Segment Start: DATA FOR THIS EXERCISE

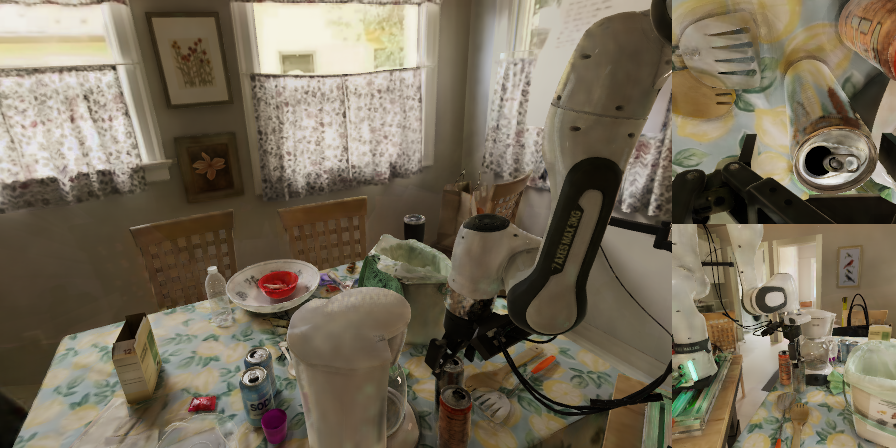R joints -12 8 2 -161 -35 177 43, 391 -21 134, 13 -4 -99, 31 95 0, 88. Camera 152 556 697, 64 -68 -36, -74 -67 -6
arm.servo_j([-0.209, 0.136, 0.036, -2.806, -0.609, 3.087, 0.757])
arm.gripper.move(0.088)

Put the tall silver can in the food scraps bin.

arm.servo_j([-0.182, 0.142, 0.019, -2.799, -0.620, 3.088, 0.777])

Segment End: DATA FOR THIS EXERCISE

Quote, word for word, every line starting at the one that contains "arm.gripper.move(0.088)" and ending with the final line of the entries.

arm.gripper.move(0.088)

Put the tall silver can in the food scraps bin.

arm.servo_j([-0.182, 0.142, 0.019, -2.799, -0.620, 3.088, 0.777])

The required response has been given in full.